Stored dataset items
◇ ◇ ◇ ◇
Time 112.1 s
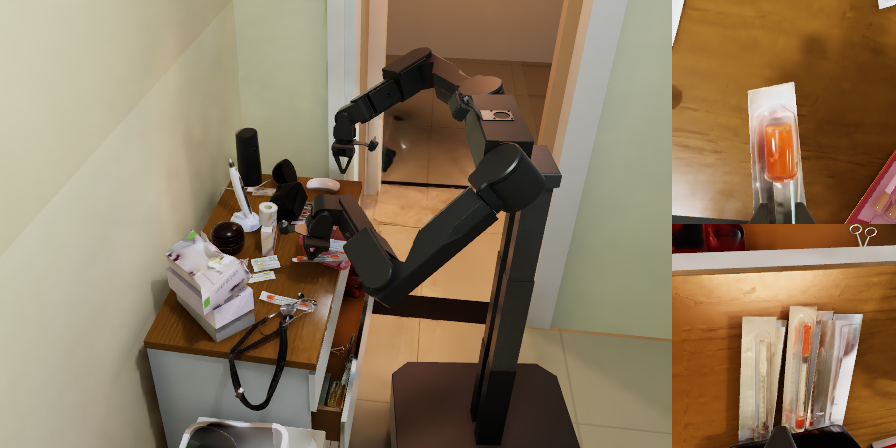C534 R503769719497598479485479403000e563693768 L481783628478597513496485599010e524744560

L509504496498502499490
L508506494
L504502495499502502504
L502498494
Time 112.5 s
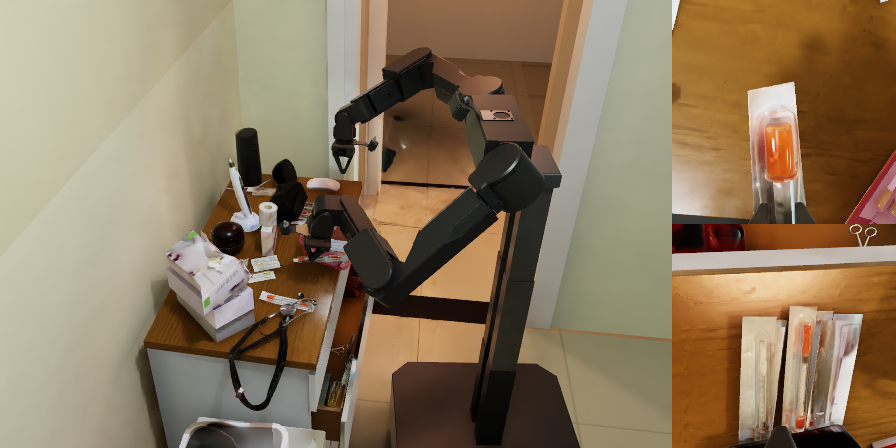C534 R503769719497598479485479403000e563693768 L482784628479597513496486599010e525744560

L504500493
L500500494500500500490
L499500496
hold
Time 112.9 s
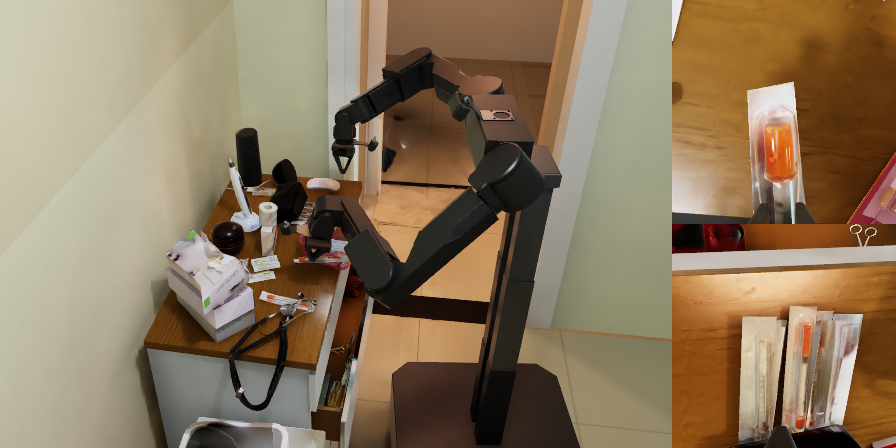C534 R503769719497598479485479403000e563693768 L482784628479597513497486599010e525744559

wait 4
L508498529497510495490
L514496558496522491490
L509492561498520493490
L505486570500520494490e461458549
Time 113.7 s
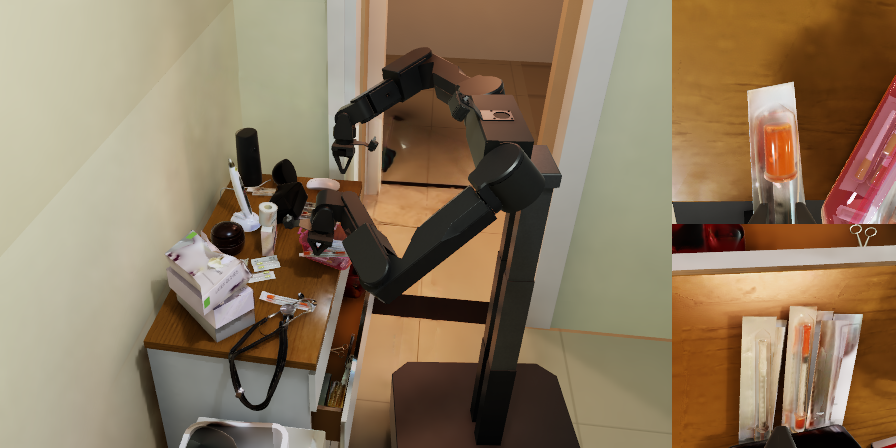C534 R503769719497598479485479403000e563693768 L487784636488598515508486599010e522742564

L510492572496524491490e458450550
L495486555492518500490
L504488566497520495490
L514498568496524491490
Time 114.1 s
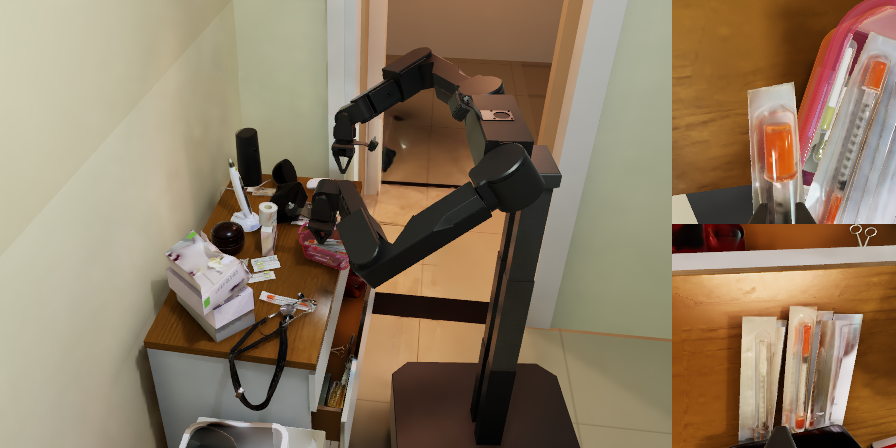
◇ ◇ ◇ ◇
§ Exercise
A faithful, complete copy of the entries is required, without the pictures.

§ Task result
Time 112.1 s
C534 R503769719497598479485479403000e563693768 L481783628478597513496485599010e524744560

L509504496498502499490
L508506494
L504502495499502502504
L502498494
Time 112.5 s
C534 R503769719497598479485479403000e563693768 L482784628479597513496486599010e525744560

L504500493
L500500494500500500490
L499500496
hold
Time 112.9 s
C534 R503769719497598479485479403000e563693768 L482784628479597513497486599010e525744559

wait 4
L508498529497510495490
L514496558496522491490
L509492561498520493490
L505486570500520494490e461458549
Time 113.7 s
C534 R503769719497598479485479403000e563693768 L487784636488598515508486599010e522742564

L510492572496524491490e458450550
L495486555492518500490
L504488566497520495490
L514498568496524491490
Time 114.1 s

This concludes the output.